The military hearing will also decide whether to charge Sergeant Anthony
Yribe with dereliction of duty for failing to report what he later found out
about the rape and killings.

On Tuesday, in their closing arguments after three days of legal debate, the
military prosecutors charged that the crime was a result of a detailed plan
by the soldiers.

Prosecutor Captain Alex Picklands dismissed defence arguments that the
killings could be attributed to the stressful conditions at the soldiers'
checkpoint in Mahmudiyah.

"They gathered together over cards and booze and came up with a plan to rape
and murder that little girl," he said.

"Murder not war. Rape not war. That's what we are here talking about today.
Not all that business about cold food, checkpoints, personnel assignments.
Cold food didn't kill that family," he told the panel.

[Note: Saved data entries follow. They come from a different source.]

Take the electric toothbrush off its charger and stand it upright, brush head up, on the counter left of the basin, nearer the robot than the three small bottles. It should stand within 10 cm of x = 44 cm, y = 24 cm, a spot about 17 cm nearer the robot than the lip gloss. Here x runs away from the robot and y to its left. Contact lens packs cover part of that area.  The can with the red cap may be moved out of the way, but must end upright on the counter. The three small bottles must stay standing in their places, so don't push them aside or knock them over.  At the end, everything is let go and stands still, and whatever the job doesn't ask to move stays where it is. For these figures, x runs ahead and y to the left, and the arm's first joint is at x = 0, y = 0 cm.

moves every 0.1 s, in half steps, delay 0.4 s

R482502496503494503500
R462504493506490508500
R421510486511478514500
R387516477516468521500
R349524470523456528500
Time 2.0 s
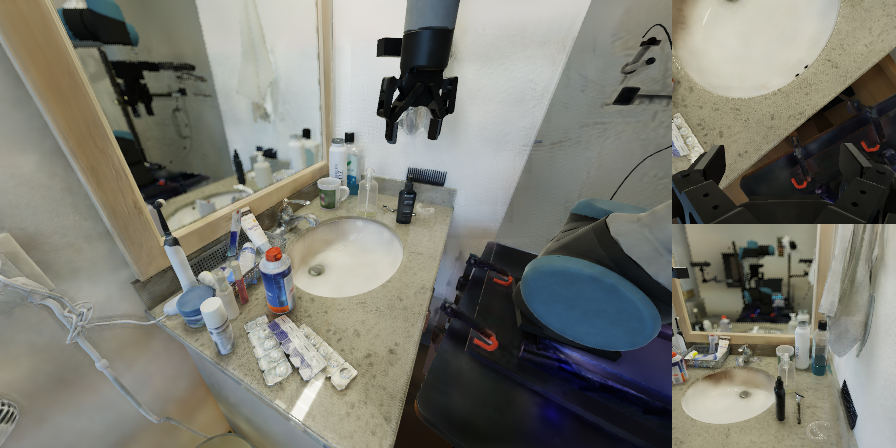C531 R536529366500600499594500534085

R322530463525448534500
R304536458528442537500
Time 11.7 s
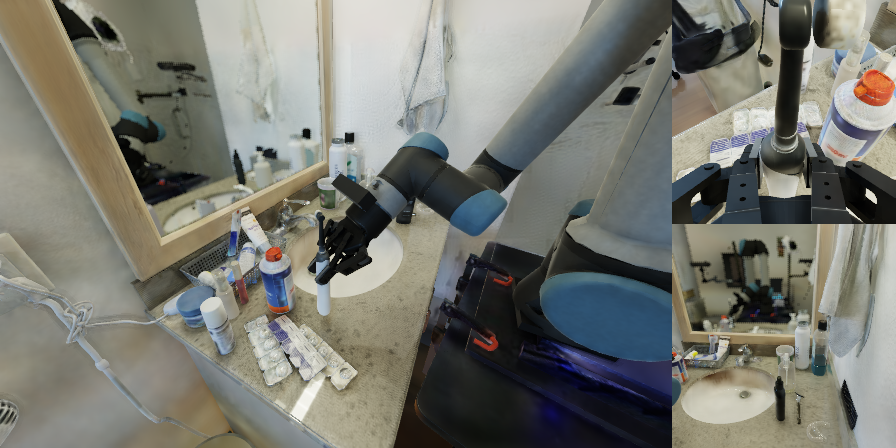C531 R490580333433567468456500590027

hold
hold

"Personnel assignments didn't rape and murder that 14-year-old little girl."


Picklands said the soldiers knew the girl as they had seen her on previous
patrols.

"She was young and attractive. They knew her because they had seen her on a
previous patrol. She was close. She was vulnerable," the prosecutor said.

Defence lawyers however, strove to pin the largest part of the blame for
what happened on Green.

"Green, he's the one who should be facing capital murder," David Sheldon,
counsel for Barker, said. "These soldiers here don't deserve that, not a one
of them."

"When you put an individual like that in a stressful situation, he becomes a
canister of gas waiting to explode," Sheldon said, referring to Green.

"There was no meeting of the minds. That was a plan that Green executed and
the soldiers are not responsible."

Closing arguments are expected to conclude Wednesday.